Il piano di assistenza al Porto canale è stato coordinato da Silvana Tilocca, direttore del dipartimento di Prevenzione della Asl 8, insieme al 118, Protezione Civile, Croce Rossa, volontari, mediatori culturali, uomini del Corpo forestale, i medici della sanità marittima e le forze dell’ordine. Il percorso attivato sabato pomeriggio era già stato collaudato il 7 maggio per il precedente sbarco di 220 persone. Due medici della sanità marittima, saliti a bordo della nave, hanno preliminarmente verificato lo stato di salute delle persone. Nessun ricovero d’urgenza è stato necessario. Una volta scesi dall’imbarcazione, è stata attivata la procedura di emergenza-urgenza ricevendo le persone nelle tende della Asl e nell’ambulatorio mobile fornito dalla Protezione Civile per le visite, dopo un primo ristoro.

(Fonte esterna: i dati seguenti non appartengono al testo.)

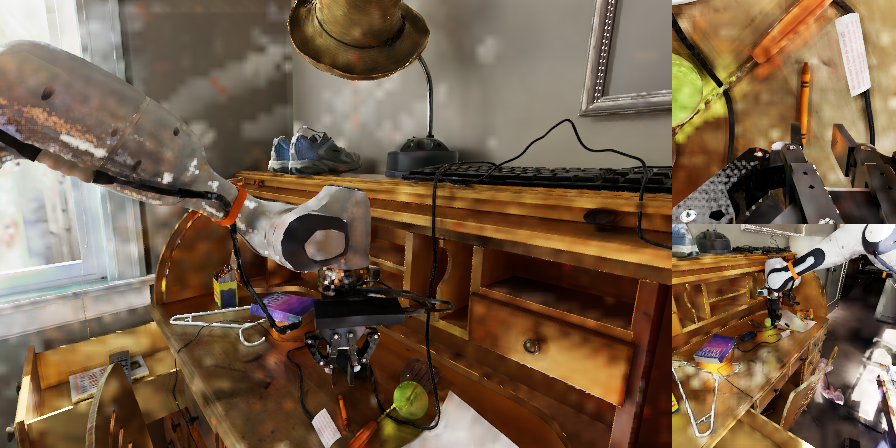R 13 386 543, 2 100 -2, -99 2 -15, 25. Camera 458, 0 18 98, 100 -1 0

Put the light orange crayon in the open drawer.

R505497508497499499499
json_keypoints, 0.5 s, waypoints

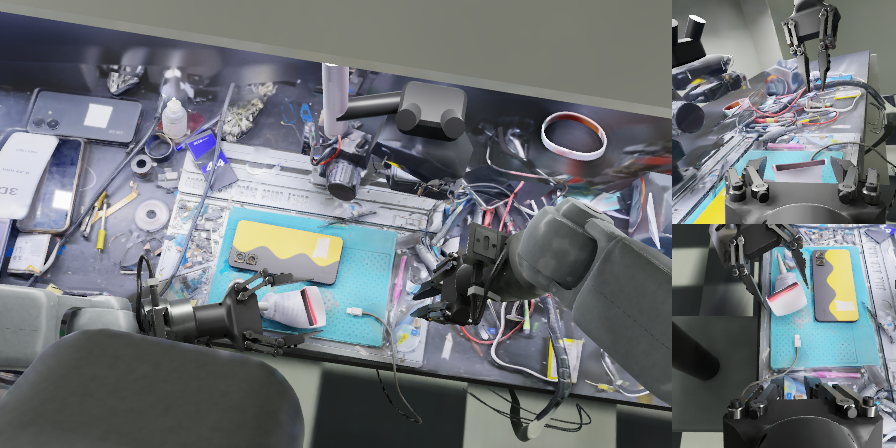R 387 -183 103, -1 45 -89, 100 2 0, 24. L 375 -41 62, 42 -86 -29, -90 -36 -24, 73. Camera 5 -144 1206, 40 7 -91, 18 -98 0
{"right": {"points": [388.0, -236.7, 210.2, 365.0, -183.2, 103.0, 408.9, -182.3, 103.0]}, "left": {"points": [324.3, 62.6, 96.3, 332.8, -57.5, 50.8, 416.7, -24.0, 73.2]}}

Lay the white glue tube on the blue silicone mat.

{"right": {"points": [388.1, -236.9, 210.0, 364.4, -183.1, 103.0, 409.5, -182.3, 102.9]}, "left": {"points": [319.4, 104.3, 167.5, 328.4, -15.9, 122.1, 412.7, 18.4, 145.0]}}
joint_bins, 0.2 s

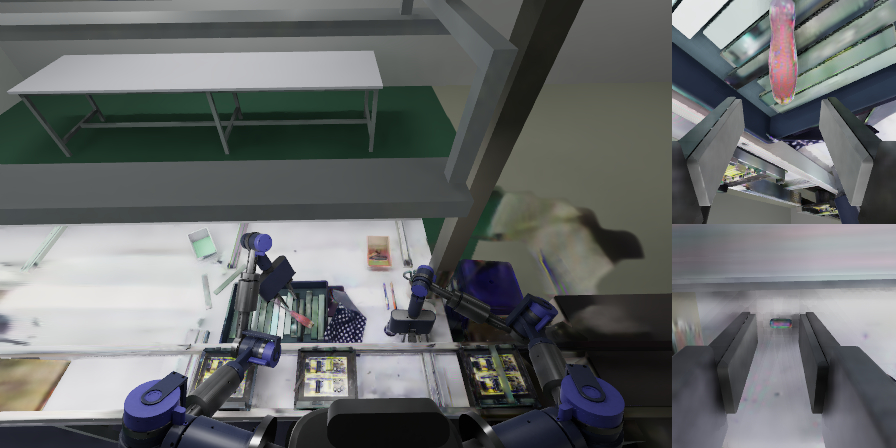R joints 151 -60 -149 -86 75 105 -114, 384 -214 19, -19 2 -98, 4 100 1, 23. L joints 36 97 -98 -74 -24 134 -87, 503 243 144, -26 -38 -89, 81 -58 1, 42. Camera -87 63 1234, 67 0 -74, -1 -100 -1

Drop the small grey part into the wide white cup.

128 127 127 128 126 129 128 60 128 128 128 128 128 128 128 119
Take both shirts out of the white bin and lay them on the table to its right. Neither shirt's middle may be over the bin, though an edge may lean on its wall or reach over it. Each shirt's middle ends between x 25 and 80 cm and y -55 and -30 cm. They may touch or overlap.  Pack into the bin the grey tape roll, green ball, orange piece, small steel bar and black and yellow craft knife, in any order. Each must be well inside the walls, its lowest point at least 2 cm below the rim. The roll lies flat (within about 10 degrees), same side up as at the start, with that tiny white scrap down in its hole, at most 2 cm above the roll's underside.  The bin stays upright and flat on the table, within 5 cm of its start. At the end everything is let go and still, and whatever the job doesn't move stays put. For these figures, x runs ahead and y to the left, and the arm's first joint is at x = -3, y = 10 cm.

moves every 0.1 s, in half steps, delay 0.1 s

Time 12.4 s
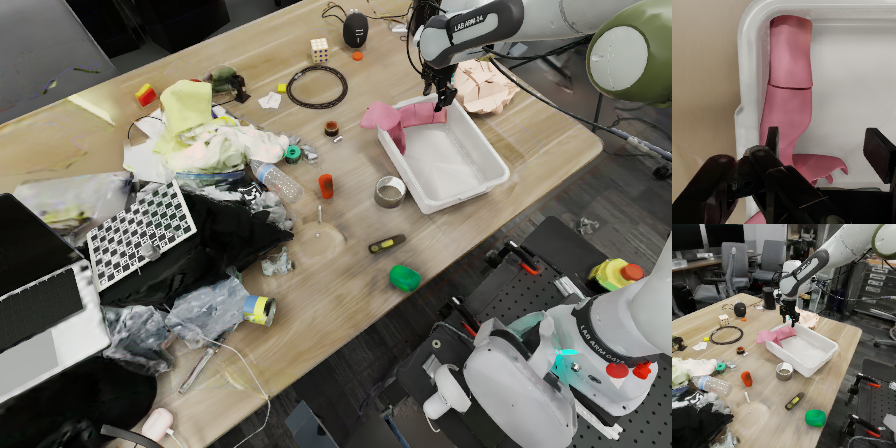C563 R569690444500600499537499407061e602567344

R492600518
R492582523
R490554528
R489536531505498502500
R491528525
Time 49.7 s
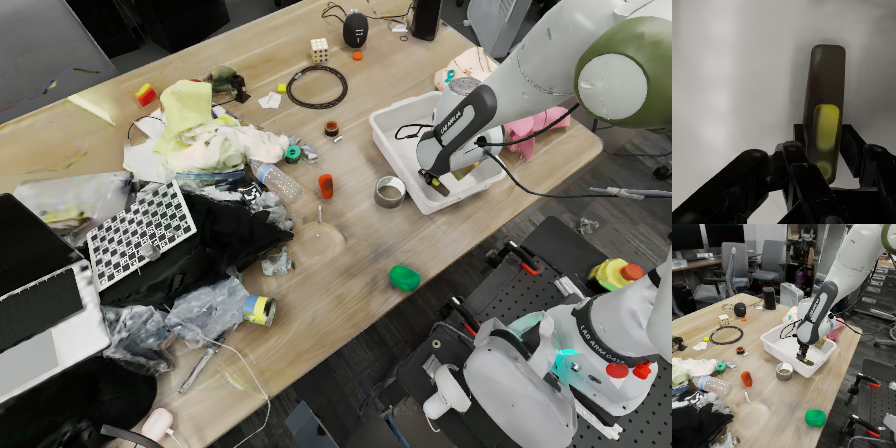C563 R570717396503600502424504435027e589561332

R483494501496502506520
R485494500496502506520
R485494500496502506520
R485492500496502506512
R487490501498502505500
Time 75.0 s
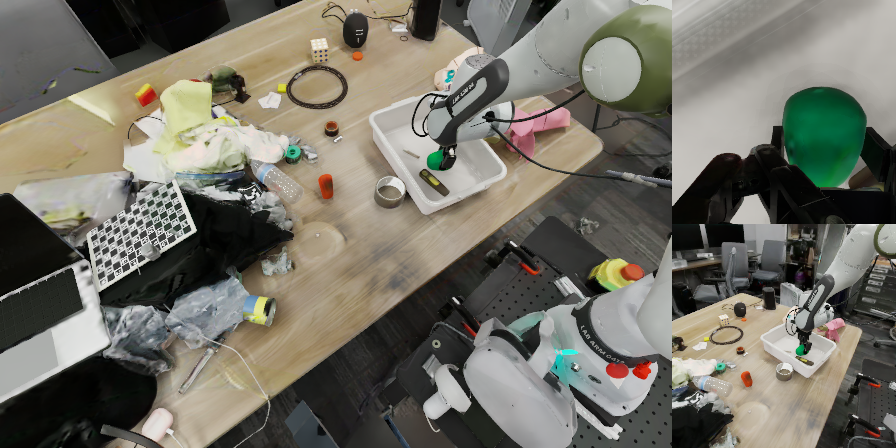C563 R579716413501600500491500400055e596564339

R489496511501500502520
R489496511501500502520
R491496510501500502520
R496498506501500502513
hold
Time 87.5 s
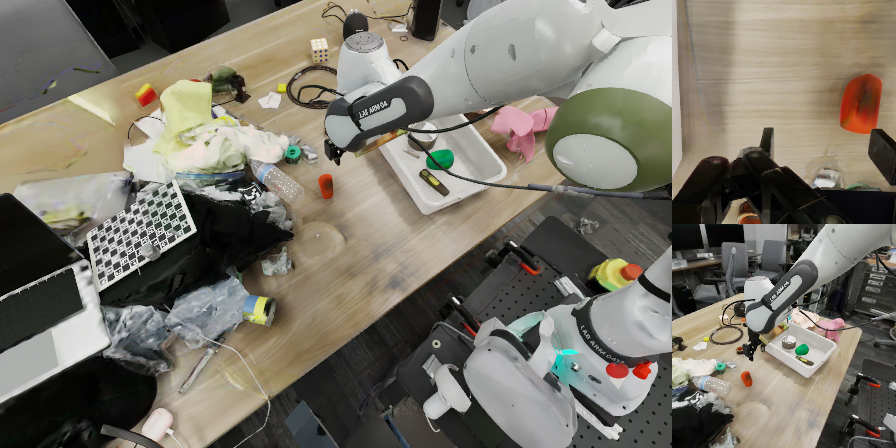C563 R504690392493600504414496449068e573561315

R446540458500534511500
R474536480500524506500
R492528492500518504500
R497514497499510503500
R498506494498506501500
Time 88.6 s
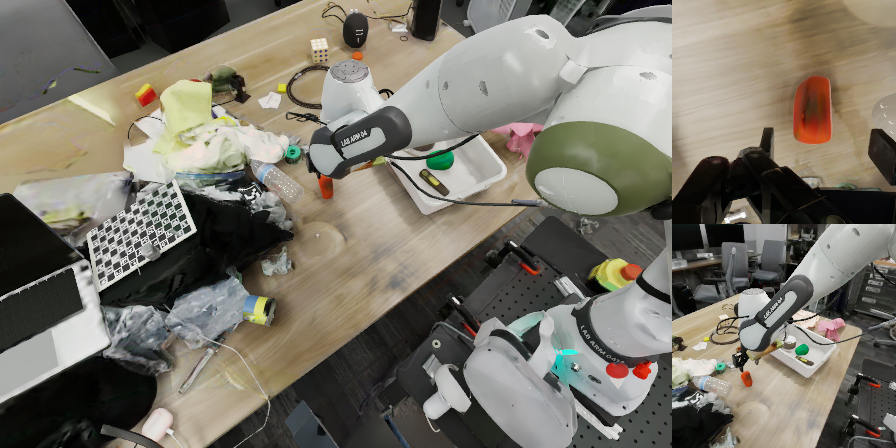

I 28 bambini sono stati accolti da quattro pediatri e dal personale infermieristico all’interno dell’ambulatorio, allestito con palloncini. Visitate anche le 155 donne, delle quali alcune gravide: tre sono state ricoverate con minaccia d’aborto. Dopo le donne ed i bambini sono stati visitati i padri, in maniera tale da favorire il rapido ricongiungimento dei nuclei familiari. Per tutti gli 880 migranti è stato effettuato un controllo di primo livello. In tanti hanno lamentato cefalee, dolori addominali e lombosacrali, muscolari dovuti alla postura, e per questi si è intervenuti con una rapida terapia sul posto. Altri hanno manifestato problemi dermatologici, oltre alla più comune e diffusa disidratazione. Per la misurazione della temperatura sono stati utilizzati anche dodici “Termofocus” in più (dispositivi che misurano la temperatura corporea a distanza) grazie alla collaborazione di “Federfama”. Sono stati compilati in duplice copia per ogni persona arrivata a Cagliari. Una copia andrà alla Prefettura ed una ai Comuni che daranno ospitalità, e che provvederanno alle visite di secondo livello in collaborazione con le Asl di riferimento.